Tuttavia la crisi sta mettendo in difficoltà anche ristoranti-azienda seri e meritevoli. Quando segnalo locali nella fascia di prezzo che va dai 70 ai 130 euro, qualche lettore protesta. Ma non credo che si lamenti quando si parla di vestiti, di scarpe, di creme, di auto, di viaggi in località lontane: il cibo viene percepito come un diritto, anche al ristorante, e perciò il fatto che costi caro mette di malumore.
Personalmente preferisco di gran lunga un solo signor pasto in un ristorante bello e buono, dove affino il gusto, scopro le novità, mangio il meglio e ben servita, che 3 o 4 pasti in certi locali che viaggiano col pilota automatico e usano materie prime di risulta. La parola “caro” (che implica il sospetto di guadagni esorbitanti sulla pelle del cliente), usata spesso per definire i migliori ristoranti, andrebbe sostituita da “costoso”.
Non è il ricarico ad alzare il prezzo, ma i costi di personale, ricerca, affitto, ingredienti. Cari, carissimi, sono molti ristoranti e pizzerie della fascia 40/70 euro, con pochi addetti, materie prime di batteria, menu fossilizzati e un gran giro di tavoli.

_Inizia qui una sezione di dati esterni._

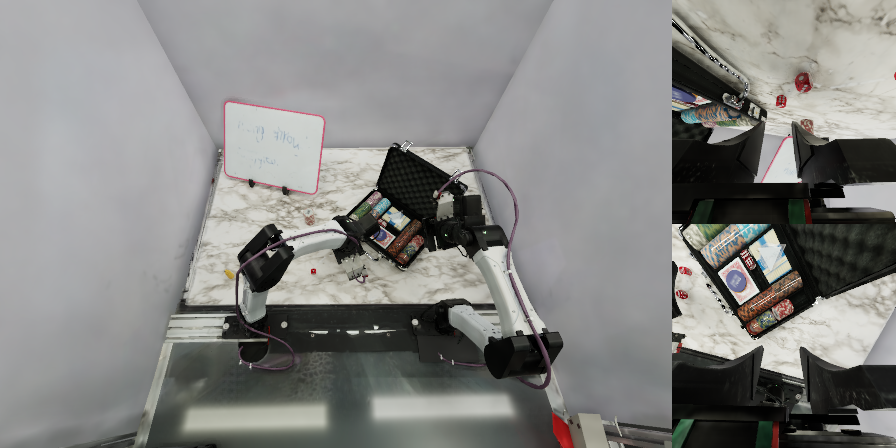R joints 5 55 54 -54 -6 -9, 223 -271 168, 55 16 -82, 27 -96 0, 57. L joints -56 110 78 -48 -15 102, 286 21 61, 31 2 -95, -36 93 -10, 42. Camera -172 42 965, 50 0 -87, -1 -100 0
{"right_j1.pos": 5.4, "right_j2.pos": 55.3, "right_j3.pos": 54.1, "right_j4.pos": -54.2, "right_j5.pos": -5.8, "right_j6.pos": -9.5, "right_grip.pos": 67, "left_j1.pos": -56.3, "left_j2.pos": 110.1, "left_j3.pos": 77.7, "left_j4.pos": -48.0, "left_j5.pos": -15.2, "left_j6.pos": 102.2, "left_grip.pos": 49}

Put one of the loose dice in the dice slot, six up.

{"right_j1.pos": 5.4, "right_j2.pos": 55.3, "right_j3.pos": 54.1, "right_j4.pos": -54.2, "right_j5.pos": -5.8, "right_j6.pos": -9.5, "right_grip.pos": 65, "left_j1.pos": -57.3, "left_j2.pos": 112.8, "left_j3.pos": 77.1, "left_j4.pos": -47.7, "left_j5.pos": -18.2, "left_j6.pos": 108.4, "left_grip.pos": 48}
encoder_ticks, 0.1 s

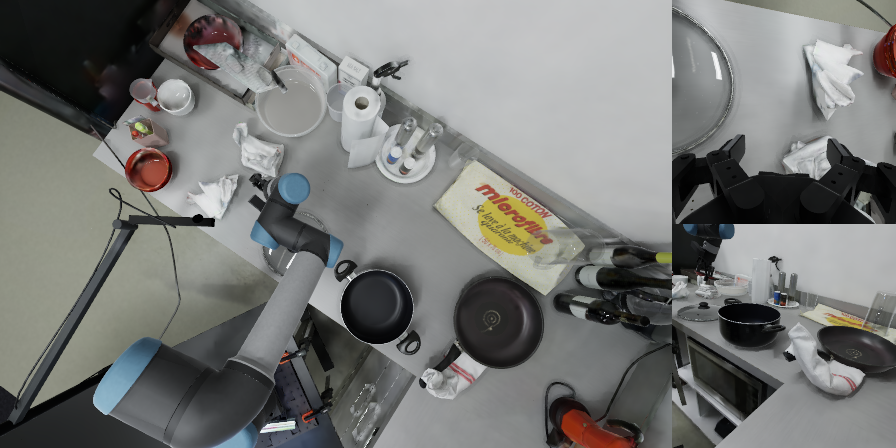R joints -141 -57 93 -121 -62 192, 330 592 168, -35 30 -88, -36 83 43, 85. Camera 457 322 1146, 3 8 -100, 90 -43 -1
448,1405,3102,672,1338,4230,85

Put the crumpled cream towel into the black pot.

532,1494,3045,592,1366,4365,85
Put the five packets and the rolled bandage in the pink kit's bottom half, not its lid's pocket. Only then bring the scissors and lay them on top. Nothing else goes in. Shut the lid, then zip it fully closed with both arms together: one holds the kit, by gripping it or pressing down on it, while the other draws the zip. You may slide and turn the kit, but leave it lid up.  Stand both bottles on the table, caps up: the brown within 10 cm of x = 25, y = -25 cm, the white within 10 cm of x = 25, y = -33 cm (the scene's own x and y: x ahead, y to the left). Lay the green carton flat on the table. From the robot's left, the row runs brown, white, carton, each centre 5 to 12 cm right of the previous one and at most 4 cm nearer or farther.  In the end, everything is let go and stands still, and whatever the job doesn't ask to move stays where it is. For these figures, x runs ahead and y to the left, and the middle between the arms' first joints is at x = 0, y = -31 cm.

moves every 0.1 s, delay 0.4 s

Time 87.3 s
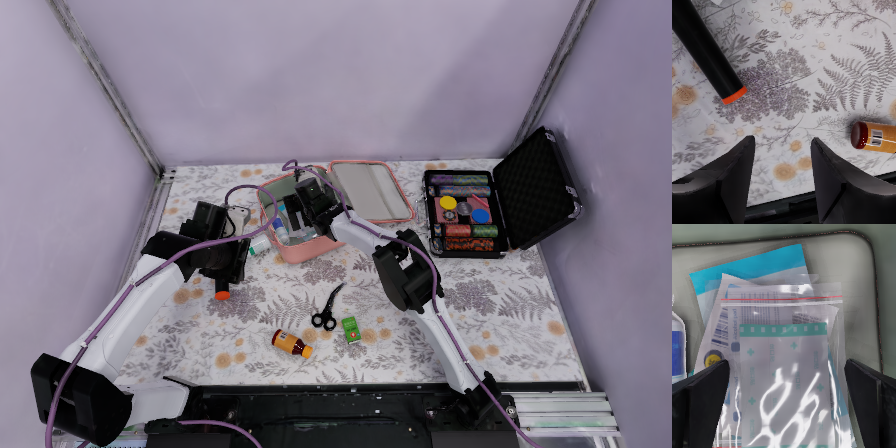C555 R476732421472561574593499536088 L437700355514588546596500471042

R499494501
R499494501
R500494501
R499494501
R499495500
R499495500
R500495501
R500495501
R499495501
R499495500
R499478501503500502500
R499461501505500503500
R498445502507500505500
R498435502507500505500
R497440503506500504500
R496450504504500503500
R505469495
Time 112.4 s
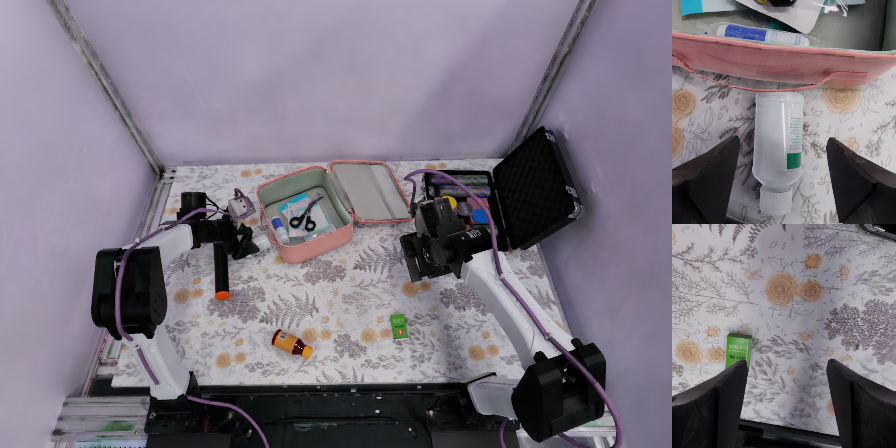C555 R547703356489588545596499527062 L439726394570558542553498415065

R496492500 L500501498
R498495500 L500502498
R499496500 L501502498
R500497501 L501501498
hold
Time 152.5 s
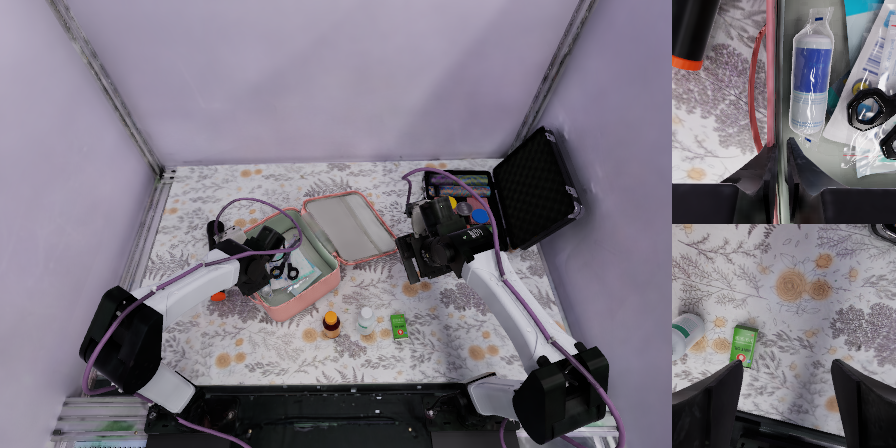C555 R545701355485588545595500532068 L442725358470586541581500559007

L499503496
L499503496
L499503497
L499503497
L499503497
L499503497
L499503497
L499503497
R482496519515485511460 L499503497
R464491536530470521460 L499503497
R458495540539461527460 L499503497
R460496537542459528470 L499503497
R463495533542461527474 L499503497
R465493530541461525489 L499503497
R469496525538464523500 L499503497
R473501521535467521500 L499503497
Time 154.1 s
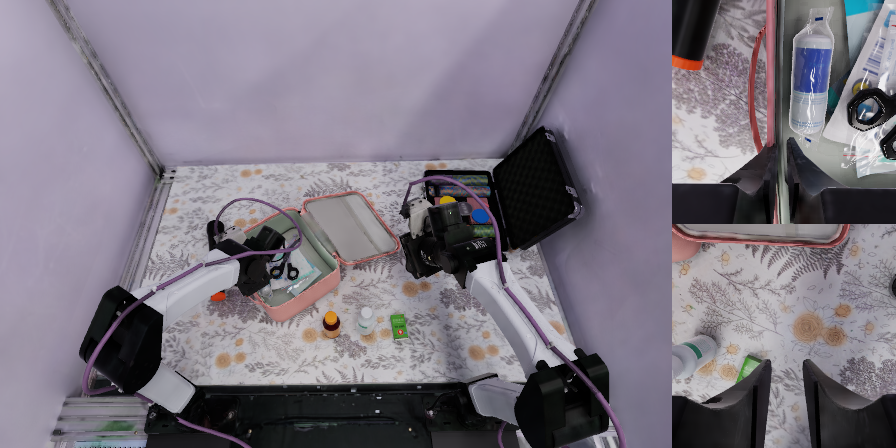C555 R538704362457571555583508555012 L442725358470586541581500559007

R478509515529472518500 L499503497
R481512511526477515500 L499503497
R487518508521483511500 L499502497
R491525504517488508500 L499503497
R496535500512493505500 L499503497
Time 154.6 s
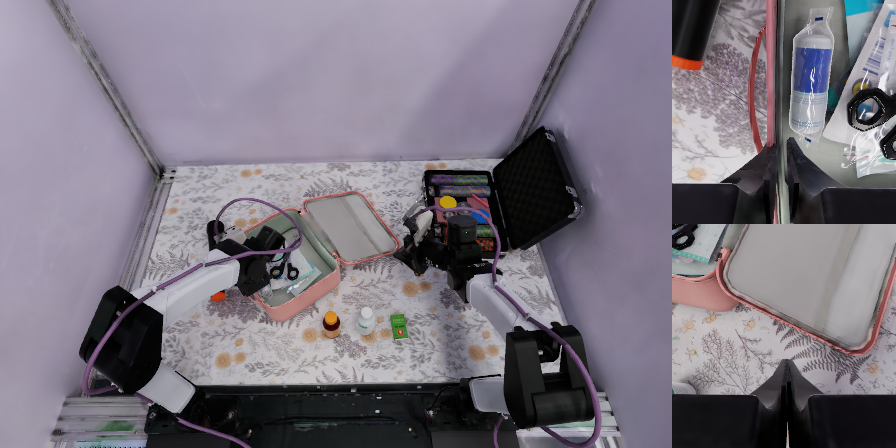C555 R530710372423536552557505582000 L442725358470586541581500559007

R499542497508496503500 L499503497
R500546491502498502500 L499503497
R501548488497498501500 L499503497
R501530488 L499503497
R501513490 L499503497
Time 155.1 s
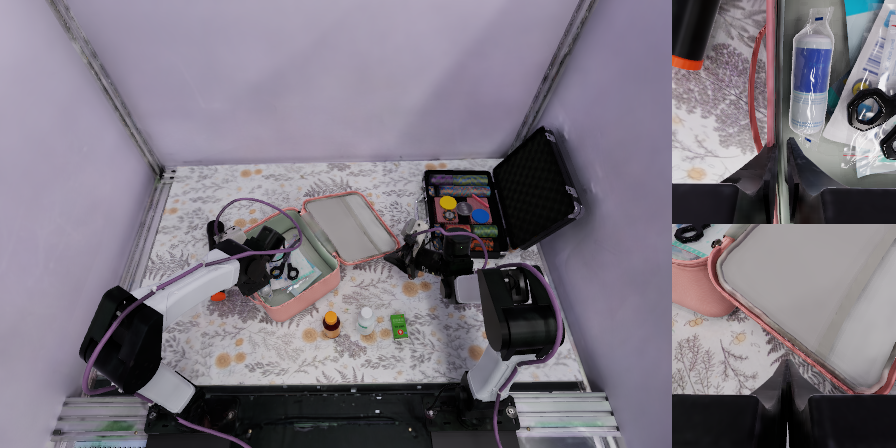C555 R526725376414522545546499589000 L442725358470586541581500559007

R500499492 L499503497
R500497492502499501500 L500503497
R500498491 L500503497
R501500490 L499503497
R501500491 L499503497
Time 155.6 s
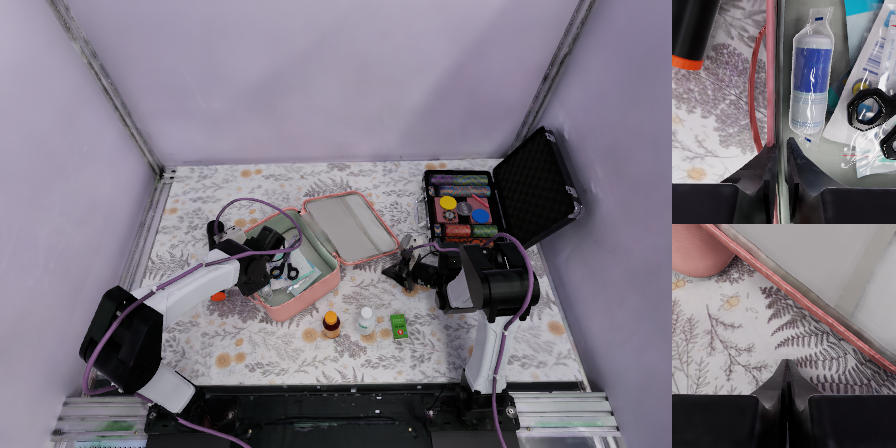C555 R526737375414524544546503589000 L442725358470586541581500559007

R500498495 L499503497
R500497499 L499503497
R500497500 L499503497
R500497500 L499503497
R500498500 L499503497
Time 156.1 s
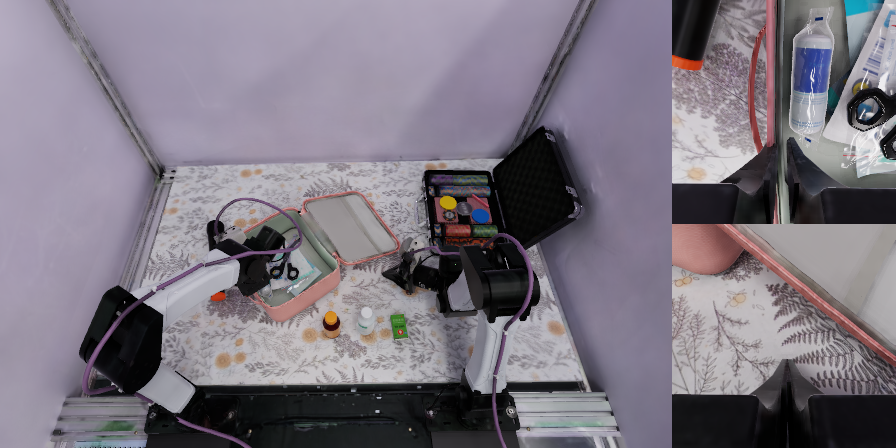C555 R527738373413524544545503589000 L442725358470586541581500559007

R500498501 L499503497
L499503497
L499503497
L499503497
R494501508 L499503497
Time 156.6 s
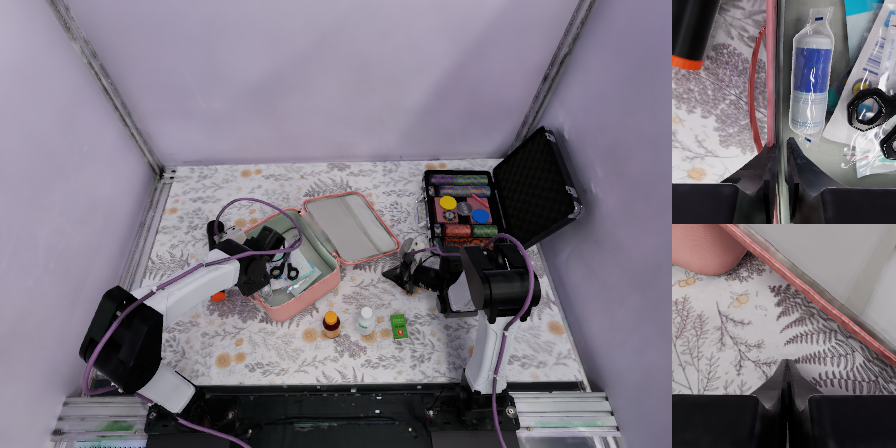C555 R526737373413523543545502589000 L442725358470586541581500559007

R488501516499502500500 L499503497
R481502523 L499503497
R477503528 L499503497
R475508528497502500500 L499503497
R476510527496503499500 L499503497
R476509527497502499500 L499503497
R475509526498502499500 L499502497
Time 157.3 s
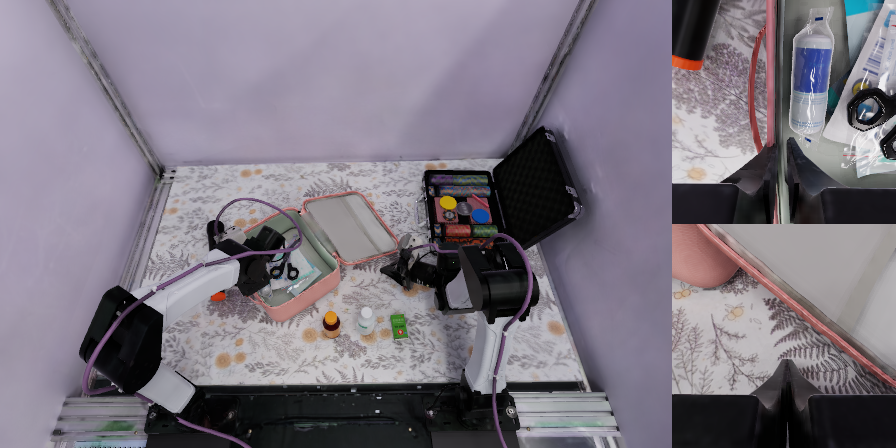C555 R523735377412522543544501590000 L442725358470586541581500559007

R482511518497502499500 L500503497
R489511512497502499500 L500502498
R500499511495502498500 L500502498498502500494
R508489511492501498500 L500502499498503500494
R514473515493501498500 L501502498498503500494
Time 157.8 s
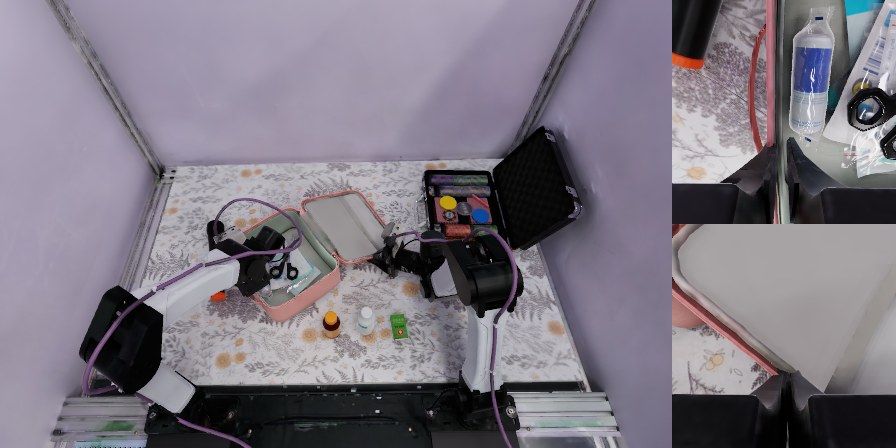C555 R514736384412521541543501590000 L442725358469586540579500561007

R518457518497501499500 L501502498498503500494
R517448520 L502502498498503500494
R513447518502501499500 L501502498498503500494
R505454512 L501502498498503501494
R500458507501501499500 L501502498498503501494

Una strada innovativa l’ha individuata Davide Oldani, del D’O a San Pietro all’Olmo. Dopo un lungo apprendistato dai più grandi chef, Oldani ha scelto di proporre piatti cucinati con le tecniche dell’alta cucina ma usando solo ingredienti di stagione e del territorio, in un locale semplice, in modo da abbattere i costi. È quella che definisce “cucina pop”, dove pop sta per popolana, un modo di rendere accessibile quello che di solito si apprezza in ristoranti ben più costosi. Al D’O si spendono dagli 11,40 ai 45 euro. Naturalmente c’è la coda, che però è dovuta in parte alla straordinaria bravura di Oldani nel promuovere la propria intuizione. Il D’O è un esempio di capacità gestionale che molti stanno provando a copiare.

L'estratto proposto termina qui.